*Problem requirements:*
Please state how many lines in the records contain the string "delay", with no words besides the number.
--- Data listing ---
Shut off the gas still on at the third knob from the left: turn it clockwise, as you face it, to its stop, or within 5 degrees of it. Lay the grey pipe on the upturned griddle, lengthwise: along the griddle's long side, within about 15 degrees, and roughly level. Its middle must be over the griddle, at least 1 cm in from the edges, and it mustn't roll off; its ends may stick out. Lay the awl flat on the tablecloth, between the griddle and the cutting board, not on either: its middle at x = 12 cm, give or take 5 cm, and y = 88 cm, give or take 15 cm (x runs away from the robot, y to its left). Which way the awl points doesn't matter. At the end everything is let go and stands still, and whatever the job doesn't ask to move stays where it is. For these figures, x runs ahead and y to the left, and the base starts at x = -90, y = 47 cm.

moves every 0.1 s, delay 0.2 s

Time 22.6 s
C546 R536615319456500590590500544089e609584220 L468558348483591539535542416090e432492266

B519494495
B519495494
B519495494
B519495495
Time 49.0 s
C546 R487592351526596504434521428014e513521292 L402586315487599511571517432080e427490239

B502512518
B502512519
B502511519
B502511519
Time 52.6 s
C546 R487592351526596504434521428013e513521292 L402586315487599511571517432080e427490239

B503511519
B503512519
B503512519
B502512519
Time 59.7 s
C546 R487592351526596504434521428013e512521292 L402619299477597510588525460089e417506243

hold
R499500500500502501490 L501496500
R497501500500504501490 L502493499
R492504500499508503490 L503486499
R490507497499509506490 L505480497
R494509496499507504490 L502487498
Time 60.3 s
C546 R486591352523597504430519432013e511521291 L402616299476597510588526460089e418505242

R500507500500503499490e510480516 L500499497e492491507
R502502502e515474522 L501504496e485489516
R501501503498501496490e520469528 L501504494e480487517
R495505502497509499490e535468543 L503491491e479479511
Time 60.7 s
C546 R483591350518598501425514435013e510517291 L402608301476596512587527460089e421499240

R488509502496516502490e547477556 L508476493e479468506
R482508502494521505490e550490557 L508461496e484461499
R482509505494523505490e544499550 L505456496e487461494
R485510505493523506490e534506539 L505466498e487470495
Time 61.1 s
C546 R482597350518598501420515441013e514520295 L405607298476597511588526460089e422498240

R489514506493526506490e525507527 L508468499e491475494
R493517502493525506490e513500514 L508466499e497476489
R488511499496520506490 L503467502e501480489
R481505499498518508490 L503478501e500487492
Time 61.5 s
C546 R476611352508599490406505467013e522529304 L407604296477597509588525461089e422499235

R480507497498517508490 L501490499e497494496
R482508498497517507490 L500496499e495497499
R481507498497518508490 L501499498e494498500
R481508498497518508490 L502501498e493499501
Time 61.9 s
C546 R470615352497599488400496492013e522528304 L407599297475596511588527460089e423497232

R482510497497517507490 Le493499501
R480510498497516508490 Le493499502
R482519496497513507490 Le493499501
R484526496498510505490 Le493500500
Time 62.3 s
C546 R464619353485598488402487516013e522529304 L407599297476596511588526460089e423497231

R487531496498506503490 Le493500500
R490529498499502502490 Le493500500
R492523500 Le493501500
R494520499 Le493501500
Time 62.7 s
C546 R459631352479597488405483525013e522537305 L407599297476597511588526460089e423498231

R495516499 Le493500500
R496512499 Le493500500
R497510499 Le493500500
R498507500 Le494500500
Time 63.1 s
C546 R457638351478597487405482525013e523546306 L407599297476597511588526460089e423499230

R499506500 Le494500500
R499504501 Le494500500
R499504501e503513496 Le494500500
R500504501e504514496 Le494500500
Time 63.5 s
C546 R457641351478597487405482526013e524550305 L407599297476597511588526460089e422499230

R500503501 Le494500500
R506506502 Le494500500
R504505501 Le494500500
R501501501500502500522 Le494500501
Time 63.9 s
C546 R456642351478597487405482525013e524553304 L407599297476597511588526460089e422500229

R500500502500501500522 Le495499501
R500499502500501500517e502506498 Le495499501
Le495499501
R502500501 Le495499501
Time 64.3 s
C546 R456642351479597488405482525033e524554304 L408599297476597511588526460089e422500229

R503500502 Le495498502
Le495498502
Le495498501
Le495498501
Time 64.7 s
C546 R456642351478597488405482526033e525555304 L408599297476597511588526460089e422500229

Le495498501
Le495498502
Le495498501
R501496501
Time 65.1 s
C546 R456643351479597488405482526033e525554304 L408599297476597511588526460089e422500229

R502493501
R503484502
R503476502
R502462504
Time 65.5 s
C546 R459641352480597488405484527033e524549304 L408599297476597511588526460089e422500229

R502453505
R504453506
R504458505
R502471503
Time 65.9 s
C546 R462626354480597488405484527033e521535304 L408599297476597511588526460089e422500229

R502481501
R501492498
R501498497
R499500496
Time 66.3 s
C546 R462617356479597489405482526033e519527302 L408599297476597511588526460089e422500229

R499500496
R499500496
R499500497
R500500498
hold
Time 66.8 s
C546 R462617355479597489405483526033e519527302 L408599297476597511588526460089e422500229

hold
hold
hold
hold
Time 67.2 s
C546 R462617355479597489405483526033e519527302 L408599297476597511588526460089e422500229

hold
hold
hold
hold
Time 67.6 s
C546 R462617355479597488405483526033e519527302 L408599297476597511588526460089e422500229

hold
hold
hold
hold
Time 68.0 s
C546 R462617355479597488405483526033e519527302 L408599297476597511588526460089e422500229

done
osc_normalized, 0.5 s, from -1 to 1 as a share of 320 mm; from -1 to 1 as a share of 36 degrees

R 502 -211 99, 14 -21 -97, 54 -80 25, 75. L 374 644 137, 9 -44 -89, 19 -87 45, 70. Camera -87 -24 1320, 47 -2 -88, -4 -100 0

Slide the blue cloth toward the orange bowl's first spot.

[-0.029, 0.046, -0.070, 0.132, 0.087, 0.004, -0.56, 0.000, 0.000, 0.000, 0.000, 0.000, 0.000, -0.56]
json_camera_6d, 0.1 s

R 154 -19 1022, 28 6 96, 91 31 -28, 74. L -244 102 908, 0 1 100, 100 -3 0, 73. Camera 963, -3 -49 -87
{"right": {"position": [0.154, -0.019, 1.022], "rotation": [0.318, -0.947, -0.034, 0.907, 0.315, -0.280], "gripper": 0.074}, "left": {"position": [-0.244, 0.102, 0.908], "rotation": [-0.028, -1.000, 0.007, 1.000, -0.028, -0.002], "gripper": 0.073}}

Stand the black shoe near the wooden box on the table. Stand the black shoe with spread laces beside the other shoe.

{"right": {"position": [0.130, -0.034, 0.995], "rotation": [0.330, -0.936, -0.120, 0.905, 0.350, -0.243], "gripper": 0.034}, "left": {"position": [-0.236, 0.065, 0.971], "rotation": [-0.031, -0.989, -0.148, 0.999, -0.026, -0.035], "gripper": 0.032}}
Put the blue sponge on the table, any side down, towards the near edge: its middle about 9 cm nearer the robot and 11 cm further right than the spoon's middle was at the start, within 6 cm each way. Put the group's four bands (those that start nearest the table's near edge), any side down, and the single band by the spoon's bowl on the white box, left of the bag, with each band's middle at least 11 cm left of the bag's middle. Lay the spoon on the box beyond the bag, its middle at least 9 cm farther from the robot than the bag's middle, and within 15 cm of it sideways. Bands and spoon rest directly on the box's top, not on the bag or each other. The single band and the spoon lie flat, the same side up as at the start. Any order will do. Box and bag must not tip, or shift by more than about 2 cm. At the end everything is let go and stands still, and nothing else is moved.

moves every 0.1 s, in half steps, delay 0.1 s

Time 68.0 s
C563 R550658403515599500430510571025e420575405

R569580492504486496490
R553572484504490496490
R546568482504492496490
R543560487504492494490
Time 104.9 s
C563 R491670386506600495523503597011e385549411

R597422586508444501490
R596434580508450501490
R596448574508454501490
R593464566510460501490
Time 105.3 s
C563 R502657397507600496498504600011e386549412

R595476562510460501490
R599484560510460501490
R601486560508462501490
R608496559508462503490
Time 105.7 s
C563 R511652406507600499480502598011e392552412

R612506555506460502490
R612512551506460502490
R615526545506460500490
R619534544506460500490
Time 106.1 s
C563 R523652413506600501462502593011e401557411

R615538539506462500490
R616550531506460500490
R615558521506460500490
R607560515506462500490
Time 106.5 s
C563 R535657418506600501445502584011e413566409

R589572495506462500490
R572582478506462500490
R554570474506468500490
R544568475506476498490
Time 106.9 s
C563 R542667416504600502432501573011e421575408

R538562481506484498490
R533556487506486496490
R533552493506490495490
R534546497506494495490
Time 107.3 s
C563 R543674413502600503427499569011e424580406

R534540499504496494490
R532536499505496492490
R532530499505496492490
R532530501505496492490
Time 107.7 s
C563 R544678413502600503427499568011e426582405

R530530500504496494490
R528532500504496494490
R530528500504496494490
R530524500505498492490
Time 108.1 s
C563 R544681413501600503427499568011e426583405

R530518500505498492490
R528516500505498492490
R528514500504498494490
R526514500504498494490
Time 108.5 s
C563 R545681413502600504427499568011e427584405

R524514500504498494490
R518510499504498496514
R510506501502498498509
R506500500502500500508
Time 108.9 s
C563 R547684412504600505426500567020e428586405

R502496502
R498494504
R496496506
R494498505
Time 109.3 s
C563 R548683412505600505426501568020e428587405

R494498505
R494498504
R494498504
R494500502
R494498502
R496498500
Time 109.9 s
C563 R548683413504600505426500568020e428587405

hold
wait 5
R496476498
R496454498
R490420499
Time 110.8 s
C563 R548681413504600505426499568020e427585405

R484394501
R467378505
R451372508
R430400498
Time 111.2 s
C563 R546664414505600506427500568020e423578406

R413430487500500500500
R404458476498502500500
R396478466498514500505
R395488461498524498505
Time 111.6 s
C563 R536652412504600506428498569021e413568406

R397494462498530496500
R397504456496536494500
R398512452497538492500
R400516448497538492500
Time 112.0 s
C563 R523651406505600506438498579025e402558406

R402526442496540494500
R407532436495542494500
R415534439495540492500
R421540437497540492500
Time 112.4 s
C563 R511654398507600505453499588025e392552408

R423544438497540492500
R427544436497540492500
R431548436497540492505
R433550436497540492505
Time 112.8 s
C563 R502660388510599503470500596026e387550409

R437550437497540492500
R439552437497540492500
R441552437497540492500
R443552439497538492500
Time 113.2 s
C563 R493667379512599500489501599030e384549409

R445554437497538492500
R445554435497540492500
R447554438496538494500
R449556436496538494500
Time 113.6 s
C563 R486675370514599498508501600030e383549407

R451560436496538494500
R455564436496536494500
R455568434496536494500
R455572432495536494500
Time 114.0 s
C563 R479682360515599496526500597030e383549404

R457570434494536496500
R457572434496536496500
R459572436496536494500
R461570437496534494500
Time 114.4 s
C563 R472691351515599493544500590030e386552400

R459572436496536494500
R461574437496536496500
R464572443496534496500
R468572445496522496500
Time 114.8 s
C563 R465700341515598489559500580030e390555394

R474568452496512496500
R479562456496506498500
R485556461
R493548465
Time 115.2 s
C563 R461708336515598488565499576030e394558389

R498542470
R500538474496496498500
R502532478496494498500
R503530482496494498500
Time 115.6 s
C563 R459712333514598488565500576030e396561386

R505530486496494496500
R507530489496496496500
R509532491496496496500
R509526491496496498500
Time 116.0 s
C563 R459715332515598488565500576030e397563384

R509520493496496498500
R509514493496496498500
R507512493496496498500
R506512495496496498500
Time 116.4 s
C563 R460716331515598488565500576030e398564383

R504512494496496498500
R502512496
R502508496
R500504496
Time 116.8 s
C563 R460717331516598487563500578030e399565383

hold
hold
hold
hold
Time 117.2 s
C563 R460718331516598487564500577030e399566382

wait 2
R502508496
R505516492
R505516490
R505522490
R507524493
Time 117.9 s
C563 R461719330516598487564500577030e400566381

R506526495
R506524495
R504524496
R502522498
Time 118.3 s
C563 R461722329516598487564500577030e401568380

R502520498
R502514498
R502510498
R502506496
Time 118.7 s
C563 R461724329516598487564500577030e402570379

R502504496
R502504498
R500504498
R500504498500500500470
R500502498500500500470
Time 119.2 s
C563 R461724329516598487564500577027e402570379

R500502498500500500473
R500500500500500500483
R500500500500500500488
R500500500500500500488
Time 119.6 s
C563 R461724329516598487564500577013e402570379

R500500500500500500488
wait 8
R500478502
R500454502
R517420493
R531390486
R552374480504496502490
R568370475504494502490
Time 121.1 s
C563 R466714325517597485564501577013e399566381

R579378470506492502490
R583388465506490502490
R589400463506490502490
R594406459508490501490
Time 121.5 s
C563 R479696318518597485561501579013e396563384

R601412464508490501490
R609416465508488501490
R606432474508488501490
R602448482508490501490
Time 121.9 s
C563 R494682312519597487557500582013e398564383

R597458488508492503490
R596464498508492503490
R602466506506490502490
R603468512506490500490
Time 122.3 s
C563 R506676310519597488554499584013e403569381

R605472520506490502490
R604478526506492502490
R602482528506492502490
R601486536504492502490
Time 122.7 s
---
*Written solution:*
2